通过这种方式,用户可以获取多个有不同Schema但相互兼容的Parquet文件。
spark.read.option(“mergeSchema”,true).parquet(“path”)
scala> val df1 = sc.makeRDD(1 to 5).map(i => (i,i*2)).toDF("single","double")
df1: org.apache.spark.sql.DataFrame = [single: int, double: int]
scala> df1.write.parquet("/usr/local/tmp_files/test_table/key=1")
scala> df1.show
+------+------+
|single|double|
+------+------+
| 1| 2|
| 2| 4|
| 3| 6|
| 4| 8|
| 5| 10|
+------+------+
scala> val df2 = sc.makeRDD(6 to 10).map(i=>(i,i*3)).toDF("single","triple")

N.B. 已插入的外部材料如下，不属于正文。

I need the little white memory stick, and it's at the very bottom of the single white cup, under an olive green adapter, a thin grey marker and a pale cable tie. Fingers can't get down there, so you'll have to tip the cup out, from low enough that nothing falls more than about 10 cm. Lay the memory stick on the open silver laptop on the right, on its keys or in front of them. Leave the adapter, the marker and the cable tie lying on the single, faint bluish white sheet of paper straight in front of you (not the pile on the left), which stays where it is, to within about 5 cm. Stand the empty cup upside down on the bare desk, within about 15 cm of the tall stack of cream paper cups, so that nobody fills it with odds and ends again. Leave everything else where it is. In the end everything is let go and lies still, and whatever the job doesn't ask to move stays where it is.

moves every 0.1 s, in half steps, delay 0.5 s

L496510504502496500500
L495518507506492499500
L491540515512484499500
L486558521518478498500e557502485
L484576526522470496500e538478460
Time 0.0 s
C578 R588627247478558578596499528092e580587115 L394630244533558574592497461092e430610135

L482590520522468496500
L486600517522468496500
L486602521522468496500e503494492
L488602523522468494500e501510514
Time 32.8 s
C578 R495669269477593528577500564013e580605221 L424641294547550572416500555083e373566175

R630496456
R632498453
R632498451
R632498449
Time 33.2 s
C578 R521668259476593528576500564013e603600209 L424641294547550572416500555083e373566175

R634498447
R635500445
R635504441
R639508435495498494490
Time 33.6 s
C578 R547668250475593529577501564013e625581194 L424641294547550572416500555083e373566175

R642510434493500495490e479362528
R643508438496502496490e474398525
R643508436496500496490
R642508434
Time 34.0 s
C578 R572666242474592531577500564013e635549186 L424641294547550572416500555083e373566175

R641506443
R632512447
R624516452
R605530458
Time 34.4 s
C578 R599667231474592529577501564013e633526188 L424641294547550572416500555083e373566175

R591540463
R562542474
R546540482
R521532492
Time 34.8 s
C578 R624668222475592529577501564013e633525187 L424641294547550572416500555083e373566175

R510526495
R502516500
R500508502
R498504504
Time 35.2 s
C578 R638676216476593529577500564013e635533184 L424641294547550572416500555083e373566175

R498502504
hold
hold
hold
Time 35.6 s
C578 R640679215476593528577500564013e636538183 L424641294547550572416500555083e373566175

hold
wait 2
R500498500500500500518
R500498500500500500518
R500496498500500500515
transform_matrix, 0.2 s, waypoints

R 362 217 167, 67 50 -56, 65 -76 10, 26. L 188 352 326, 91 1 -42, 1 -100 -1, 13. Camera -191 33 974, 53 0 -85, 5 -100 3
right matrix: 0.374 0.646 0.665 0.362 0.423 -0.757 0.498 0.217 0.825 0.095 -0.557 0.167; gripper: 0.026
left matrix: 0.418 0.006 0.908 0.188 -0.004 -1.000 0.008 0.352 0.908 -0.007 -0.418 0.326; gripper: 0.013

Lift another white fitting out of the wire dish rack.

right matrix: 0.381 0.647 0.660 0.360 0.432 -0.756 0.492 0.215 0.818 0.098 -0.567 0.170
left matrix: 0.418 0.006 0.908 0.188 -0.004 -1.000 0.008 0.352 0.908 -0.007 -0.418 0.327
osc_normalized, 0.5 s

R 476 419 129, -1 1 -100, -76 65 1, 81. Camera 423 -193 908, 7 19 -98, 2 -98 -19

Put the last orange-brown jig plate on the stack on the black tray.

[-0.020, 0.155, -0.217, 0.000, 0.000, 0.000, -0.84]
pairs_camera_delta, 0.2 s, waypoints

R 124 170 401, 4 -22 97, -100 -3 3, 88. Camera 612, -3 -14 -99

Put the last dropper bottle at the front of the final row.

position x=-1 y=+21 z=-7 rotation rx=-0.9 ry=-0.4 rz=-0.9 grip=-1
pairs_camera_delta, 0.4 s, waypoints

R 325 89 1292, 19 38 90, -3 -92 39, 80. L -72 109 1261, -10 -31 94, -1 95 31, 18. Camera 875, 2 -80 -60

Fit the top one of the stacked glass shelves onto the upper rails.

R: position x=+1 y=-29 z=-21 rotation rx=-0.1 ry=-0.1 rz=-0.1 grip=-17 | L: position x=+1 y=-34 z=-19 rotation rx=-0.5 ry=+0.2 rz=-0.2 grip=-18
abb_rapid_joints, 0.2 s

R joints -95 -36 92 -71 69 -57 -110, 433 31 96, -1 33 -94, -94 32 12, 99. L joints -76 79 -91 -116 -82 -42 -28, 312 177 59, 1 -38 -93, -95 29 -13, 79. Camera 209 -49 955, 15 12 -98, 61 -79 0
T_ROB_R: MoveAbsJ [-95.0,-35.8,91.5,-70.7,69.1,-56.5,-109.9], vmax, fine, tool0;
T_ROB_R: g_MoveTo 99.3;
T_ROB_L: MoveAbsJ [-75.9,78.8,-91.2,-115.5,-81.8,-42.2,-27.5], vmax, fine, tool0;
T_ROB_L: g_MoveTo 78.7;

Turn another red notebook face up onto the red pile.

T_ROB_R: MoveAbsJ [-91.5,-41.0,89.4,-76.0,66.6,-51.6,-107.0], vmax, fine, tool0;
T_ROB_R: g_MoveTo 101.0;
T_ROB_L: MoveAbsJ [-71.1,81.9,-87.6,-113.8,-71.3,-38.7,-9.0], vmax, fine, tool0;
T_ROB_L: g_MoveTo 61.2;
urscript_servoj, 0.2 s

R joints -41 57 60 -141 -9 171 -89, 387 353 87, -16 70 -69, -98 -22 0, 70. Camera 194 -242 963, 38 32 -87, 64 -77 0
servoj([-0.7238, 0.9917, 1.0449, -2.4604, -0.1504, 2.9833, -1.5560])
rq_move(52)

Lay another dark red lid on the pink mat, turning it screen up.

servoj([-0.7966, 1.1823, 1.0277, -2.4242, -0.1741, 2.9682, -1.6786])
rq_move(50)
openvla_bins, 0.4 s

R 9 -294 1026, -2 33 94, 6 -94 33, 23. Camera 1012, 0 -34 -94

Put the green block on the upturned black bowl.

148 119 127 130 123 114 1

df2: org.apache.spark.sql.DataFrame = [single: int, triple: int]
scala> df2.show
+------+------+
|single|triple|
+------+------+
| 6| 18|
| 7| 21|
| 8| 24|
| 9| 27|
| 10| 30|
+------+------+
scala> df2.write.parquet("/usr/local/tmp_files/test_table/key=2")
// 合并Schema
scala> val df3 = spark.read.option("mergeSchema",true).parquet("/usr/local/tmp_files/test_table")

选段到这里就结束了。